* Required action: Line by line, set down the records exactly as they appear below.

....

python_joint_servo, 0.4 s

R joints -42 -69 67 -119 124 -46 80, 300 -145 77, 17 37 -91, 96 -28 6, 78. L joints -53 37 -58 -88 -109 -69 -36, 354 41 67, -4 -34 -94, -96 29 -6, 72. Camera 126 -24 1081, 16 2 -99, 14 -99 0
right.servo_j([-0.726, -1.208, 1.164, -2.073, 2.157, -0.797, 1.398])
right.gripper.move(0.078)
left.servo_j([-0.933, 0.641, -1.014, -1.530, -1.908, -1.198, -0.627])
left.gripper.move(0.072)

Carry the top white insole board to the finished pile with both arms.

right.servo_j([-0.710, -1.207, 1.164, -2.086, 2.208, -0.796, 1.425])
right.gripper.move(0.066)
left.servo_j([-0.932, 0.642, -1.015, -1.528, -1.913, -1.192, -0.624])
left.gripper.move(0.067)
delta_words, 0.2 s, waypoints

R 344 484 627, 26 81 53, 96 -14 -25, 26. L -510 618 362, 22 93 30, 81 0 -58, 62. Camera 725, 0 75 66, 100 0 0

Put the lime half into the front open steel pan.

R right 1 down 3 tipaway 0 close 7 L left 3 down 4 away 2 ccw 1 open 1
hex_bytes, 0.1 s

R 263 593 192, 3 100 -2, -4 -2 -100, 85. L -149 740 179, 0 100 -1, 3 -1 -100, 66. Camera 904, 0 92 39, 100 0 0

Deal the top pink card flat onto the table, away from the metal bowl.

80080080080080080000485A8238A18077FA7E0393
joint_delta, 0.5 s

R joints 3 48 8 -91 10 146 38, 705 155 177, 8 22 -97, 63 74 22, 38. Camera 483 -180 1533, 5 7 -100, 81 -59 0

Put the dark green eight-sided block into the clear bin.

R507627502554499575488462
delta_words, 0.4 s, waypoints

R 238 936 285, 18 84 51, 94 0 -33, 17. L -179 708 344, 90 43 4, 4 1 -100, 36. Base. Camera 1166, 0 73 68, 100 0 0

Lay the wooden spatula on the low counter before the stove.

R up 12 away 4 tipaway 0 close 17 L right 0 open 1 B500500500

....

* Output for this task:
python_joint_servo, 0.4 s

R joints -42 -69 67 -119 124 -46 80, 300 -145 77, 17 37 -91, 96 -28 6, 78. L joints -53 37 -58 -88 -109 -69 -36, 354 41 67, -4 -34 -94, -96 29 -6, 72. Camera 126 -24 1081, 16 2 -99, 14 -99 0
right.servo_j([-0.726, -1.208, 1.164, -2.073, 2.157, -0.797, 1.398])
right.gripper.move(0.078)
left.servo_j([-0.933, 0.641, -1.014, -1.530, -1.908, -1.198, -0.627])
left.gripper.move(0.072)

Carry the top white insole board to the finished pile with both arms.

right.servo_j([-0.710, -1.207, 1.164, -2.086, 2.208, -0.796, 1.425])
right.gripper.move(0.066)
left.servo_j([-0.932, 0.642, -1.015, -1.528, -1.913, -1.192, -0.624])
left.gripper.move(0.067)
delta_words, 0.2 s, waypoints

R 344 484 627, 26 81 53, 96 -14 -25, 26. L -510 618 362, 22 93 30, 81 0 -58, 62. Camera 725, 0 75 66, 100 0 0

Put the lime half into the front open steel pan.

R right 1 down 3 tipaway 0 close 7 L left 3 down 4 away 2 ccw 1 open 1
hex_bytes, 0.1 s

R 263 593 192, 3 100 -2, -4 -2 -100, 85. L -149 740 179, 0 100 -1, 3 -1 -100, 66. Camera 904, 0 92 39, 100 0 0

Deal the top pink card flat onto the table, away from the metal bowl.

80080080080080080000485A8238A18077FA7E0393
joint_delta, 0.5 s

R joints 3 48 8 -91 10 146 38, 705 155 177, 8 22 -97, 63 74 22, 38. Camera 483 -180 1533, 5 7 -100, 81 -59 0

Put the dark green eight-sided block into the clear bin.

R507627502554499575488462
delta_words, 0.4 s, waypoints

R 238 936 285, 18 84 51, 94 0 -33, 17. L -179 708 344, 90 43 4, 4 1 -100, 36. Base. Camera 1166, 0 73 68, 100 0 0

Lay the wooden spatula on the low counter before the stove.

R up 12 away 4 tipaway 0 close 17 L right 0 open 1 B500500500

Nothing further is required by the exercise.